The Superstrength of Nanostructured Metallic Materials: Their Physical Nature and Hardening Mechanisms

• Published in: Physics of metals and metallography Vol. 123; no. 12; pp. 1272 - 1278
• Main Authors: Valiev, R. Z., Usmanov, E. I., Rezyapova, L. R.
• Format: Journal Article
• Language: English
• Published: Moscow Pleiades Publishing 01.12.2022; Springer; Springer Nature B.V
• Subjects: Analysis; Chemistry and Materials Science; Grain boundaries; Grain Boundary Segregation; Hardening; Materials Science; Metallic Materials; Plastic deformation; Precipitates; Strength and Plasticity; Ultrafines; strength of materials; hardening mechanisms; severe plastic deformation; nanostructured metals and alloys
• ISSN: 0031-918X; 1555-6190
• DOI: 10.1134/S0031918X22601627

Ultrafine grained (UFG) metallic materials obtained by severe plastic deformation (SPD) typically exhibit very high strength properties, whose values are much higher than those predicted by the well-known Hall–Petch relation.

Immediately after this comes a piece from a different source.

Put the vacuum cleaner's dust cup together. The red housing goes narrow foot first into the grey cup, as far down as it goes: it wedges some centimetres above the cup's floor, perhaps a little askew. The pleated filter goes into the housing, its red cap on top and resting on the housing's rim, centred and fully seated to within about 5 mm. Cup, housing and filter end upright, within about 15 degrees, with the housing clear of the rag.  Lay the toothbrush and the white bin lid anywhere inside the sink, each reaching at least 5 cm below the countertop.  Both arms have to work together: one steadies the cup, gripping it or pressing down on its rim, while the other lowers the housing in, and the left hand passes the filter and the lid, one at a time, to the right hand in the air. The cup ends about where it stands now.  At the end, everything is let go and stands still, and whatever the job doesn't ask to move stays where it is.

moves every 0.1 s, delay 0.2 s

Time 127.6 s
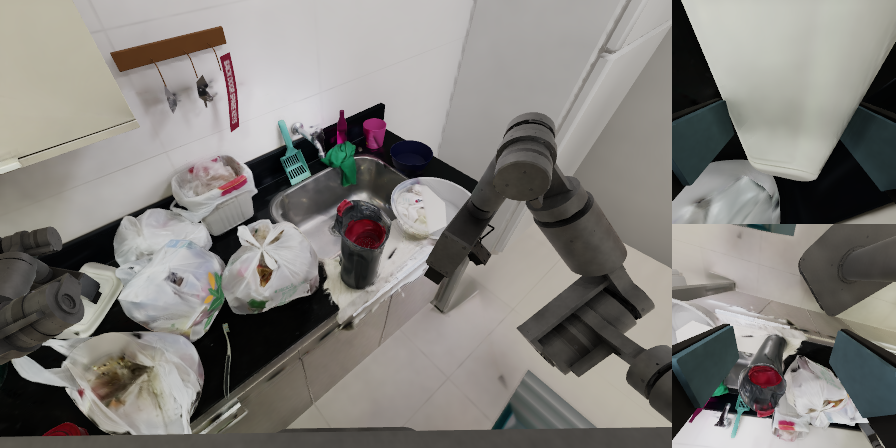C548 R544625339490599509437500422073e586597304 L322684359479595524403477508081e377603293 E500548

Our studies show that the basis for this to occur is that SPD not only forms the UFG structure, but also leads to the formation of other nanostructural features, such as dislocation substructures, nanotwins, and nanosized precipitates of second phases, which additionally contribute to strengthening of materials. At the same time, this analysis of hardening mechanisms indicates that the structure and condition of grain boundaries, namely, their nonequilibrium state and the presence of grain boundary segregations, also substantially contribute to hardening. Taking this into consideration, approaches are discussed to achieve very high strengths in metallic materials by SPD.